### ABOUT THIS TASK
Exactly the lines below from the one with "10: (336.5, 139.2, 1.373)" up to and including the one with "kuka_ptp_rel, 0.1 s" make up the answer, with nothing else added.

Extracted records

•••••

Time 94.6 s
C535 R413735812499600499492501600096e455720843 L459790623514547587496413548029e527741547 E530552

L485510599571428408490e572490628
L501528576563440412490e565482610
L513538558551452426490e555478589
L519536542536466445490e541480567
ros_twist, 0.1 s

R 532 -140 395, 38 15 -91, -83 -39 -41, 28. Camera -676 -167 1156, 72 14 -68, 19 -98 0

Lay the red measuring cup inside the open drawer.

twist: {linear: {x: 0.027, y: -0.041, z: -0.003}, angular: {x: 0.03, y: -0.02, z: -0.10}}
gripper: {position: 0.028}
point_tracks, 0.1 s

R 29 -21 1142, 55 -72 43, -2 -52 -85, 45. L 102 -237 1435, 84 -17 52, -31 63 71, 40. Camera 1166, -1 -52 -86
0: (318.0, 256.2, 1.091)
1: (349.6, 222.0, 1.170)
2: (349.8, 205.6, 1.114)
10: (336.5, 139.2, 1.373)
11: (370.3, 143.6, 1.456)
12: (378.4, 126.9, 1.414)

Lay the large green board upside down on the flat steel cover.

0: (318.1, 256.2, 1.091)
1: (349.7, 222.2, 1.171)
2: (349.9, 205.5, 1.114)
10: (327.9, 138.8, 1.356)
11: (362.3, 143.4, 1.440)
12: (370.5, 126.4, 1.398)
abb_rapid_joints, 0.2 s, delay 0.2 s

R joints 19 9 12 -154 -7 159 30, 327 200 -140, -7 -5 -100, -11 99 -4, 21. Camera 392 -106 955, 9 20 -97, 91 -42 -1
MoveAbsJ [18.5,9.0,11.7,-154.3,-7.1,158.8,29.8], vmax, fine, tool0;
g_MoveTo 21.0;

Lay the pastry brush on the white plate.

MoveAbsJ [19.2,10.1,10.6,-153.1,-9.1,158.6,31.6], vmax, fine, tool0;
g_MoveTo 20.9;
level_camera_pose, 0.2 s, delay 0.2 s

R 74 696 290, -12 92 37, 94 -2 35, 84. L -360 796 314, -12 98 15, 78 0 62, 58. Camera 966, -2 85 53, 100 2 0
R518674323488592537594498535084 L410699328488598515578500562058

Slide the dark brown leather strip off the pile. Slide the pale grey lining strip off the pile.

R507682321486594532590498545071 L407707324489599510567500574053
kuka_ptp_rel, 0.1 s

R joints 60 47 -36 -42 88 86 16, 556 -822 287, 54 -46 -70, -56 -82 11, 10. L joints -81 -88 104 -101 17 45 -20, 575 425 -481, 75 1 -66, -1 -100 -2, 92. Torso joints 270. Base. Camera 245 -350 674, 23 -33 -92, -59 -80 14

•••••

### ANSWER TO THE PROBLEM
10: (336.5, 139.2, 1.373)
11: (370.3, 143.6, 1.456)
12: (378.4, 126.9, 1.414)

Lay the large green board upside down on the flat steel cover.

0: (318.1, 256.2, 1.091)
1: (349.7, 222.2, 1.171)
2: (349.9, 205.5, 1.114)
10: (327.9, 138.8, 1.356)
11: (362.3, 143.4, 1.440)
12: (370.5, 126.4, 1.398)
abb_rapid_joints, 0.2 s, delay 0.2 s

R joints 19 9 12 -154 -7 159 30, 327 200 -140, -7 -5 -100, -11 99 -4, 21. Camera 392 -106 955, 9 20 -97, 91 -42 -1
MoveAbsJ [18.5,9.0,11.7,-154.3,-7.1,158.8,29.8], vmax, fine, tool0;
g_MoveTo 21.0;

Lay the pastry brush on the white plate.

MoveAbsJ [19.2,10.1,10.6,-153.1,-9.1,158.6,31.6], vmax, fine, tool0;
g_MoveTo 20.9;
level_camera_pose, 0.2 s, delay 0.2 s

R 74 696 290, -12 92 37, 94 -2 35, 84. L -360 796 314, -12 98 15, 78 0 62, 58. Camera 966, -2 85 53, 100 2 0
R518674323488592537594498535084 L410699328488598515578500562058

Slide the dark brown leather strip off the pile. Slide the pale grey lining strip off the pile.

R507682321486594532590498545071 L407707324489599510567500574053
kuka_ptp_rel, 0.1 s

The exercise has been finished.